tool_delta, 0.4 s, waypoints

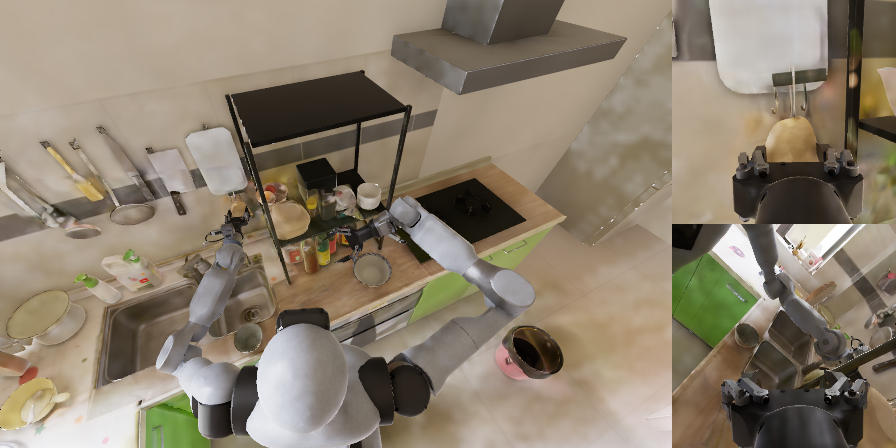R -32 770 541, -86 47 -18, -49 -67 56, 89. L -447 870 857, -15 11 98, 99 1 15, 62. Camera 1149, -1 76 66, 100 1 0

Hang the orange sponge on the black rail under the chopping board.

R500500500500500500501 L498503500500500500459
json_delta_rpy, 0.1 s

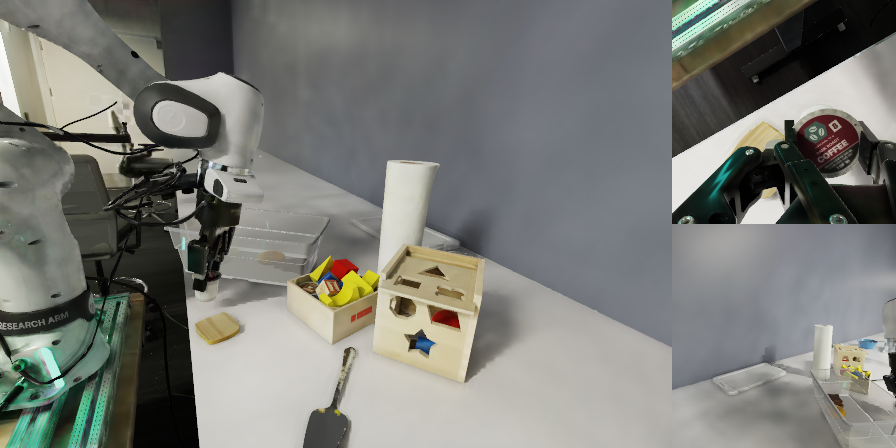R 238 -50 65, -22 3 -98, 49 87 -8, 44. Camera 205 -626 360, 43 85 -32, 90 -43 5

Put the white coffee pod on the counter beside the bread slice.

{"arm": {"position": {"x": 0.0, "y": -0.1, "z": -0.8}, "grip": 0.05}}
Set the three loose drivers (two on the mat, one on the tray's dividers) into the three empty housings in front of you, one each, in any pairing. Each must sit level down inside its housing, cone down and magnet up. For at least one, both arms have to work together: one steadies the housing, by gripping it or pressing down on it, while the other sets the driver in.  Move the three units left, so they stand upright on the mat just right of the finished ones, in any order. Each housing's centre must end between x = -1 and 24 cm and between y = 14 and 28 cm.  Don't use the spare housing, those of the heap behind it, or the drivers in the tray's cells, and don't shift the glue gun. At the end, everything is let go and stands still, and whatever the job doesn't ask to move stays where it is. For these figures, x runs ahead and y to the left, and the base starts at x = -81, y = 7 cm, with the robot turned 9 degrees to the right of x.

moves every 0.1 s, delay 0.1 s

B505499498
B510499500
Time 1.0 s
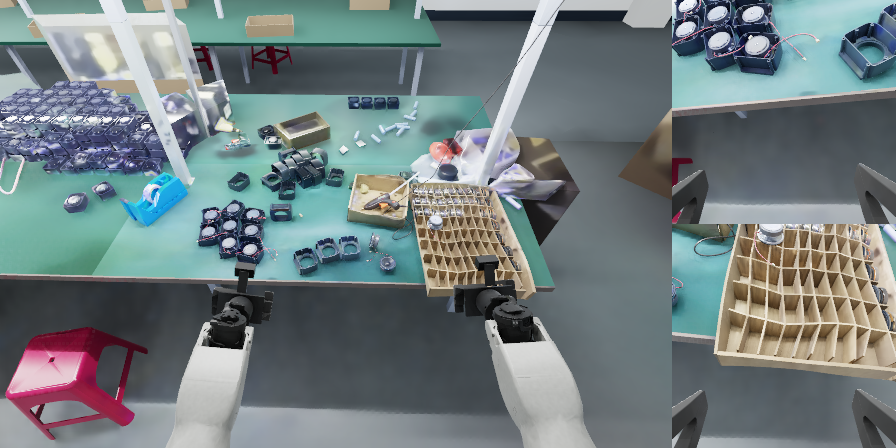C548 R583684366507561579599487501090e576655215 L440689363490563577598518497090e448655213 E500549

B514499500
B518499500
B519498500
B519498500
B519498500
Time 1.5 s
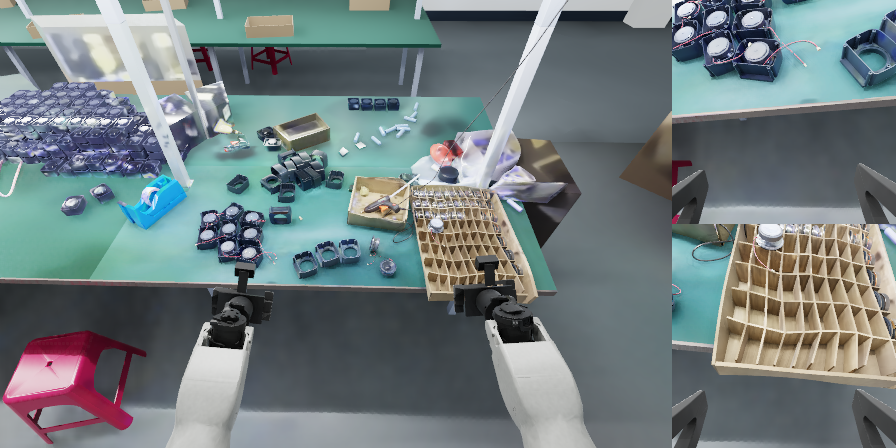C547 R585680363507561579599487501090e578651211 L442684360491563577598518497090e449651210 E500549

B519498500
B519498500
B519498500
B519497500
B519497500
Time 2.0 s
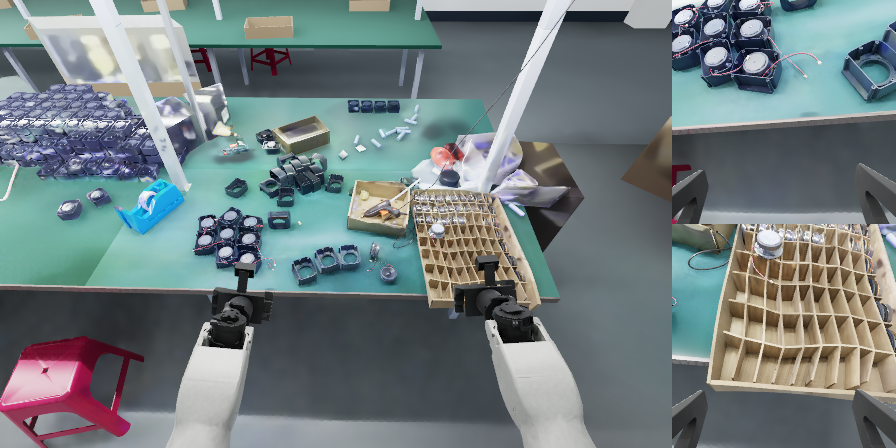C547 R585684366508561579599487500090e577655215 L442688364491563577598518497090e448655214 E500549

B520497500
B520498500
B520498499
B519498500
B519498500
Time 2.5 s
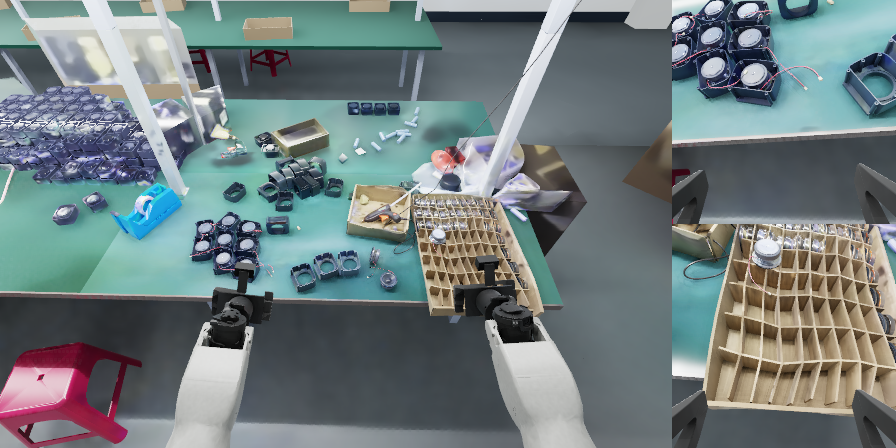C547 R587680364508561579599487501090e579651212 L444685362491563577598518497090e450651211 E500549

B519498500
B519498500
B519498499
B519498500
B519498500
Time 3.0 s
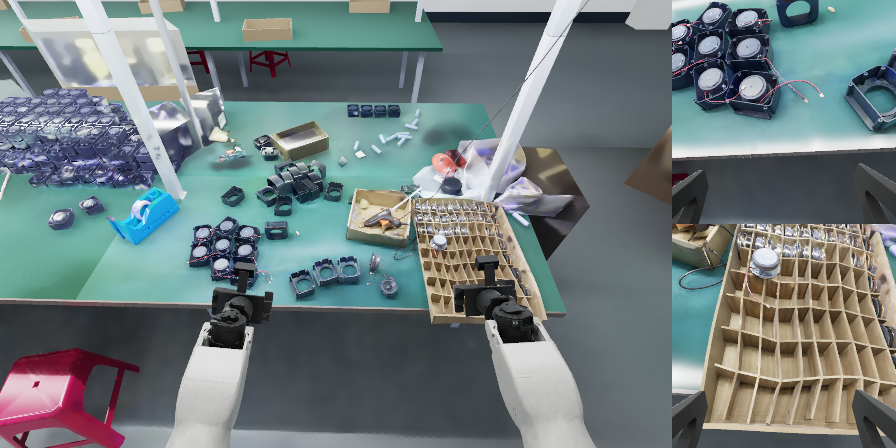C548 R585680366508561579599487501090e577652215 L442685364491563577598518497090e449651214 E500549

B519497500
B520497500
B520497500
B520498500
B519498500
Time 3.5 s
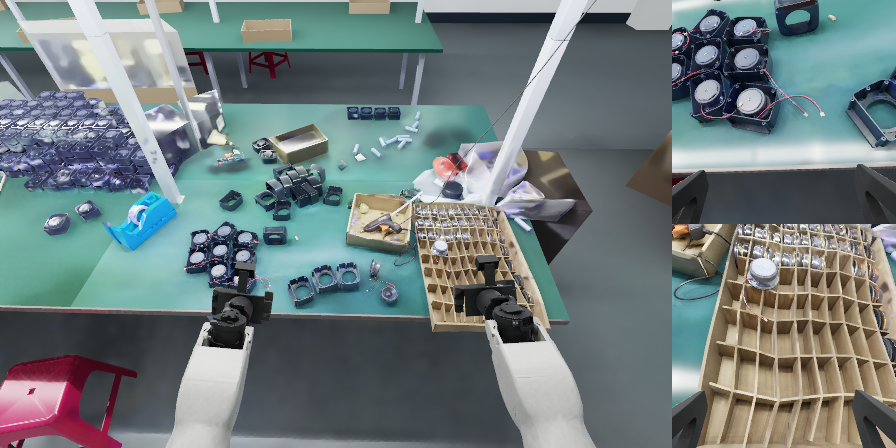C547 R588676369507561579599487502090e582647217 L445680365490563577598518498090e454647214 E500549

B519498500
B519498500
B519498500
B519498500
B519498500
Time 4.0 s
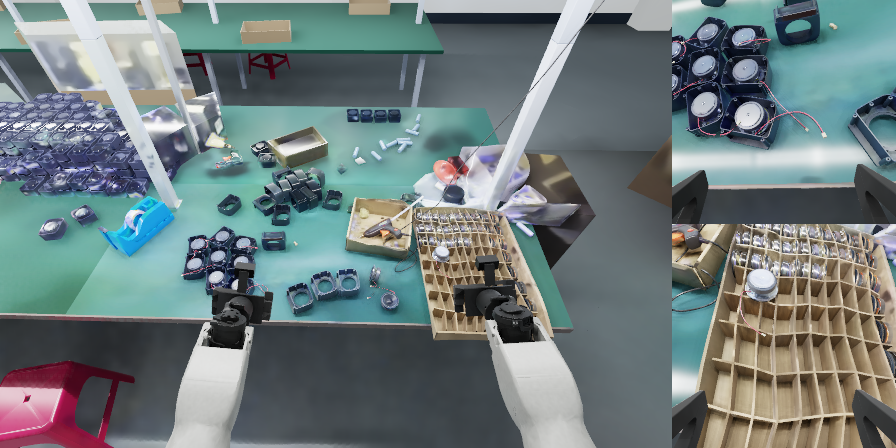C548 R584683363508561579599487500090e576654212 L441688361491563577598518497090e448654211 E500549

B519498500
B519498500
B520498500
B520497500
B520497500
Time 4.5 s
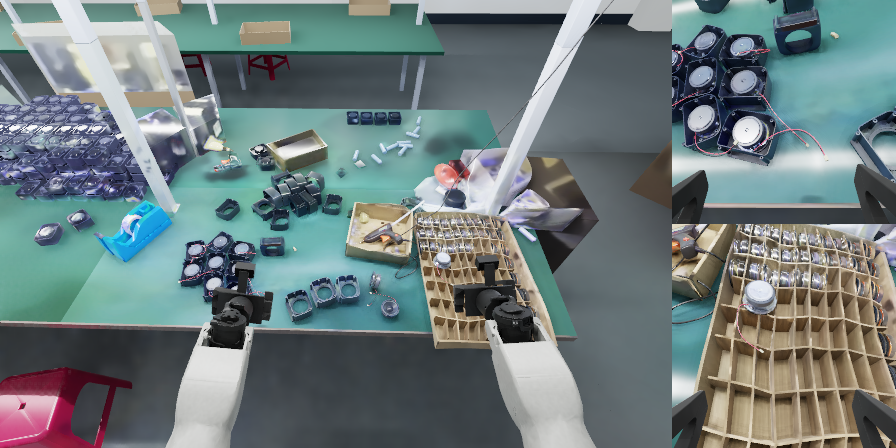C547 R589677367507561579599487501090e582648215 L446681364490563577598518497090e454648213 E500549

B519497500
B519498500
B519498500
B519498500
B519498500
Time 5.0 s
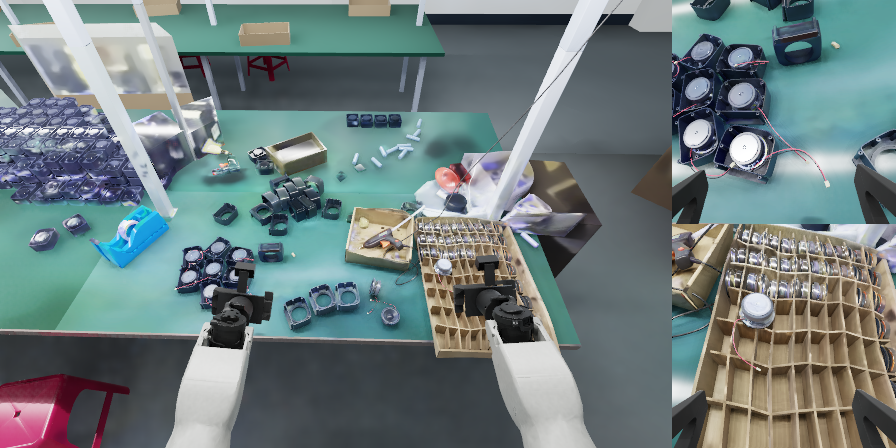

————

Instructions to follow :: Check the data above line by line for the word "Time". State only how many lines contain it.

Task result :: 9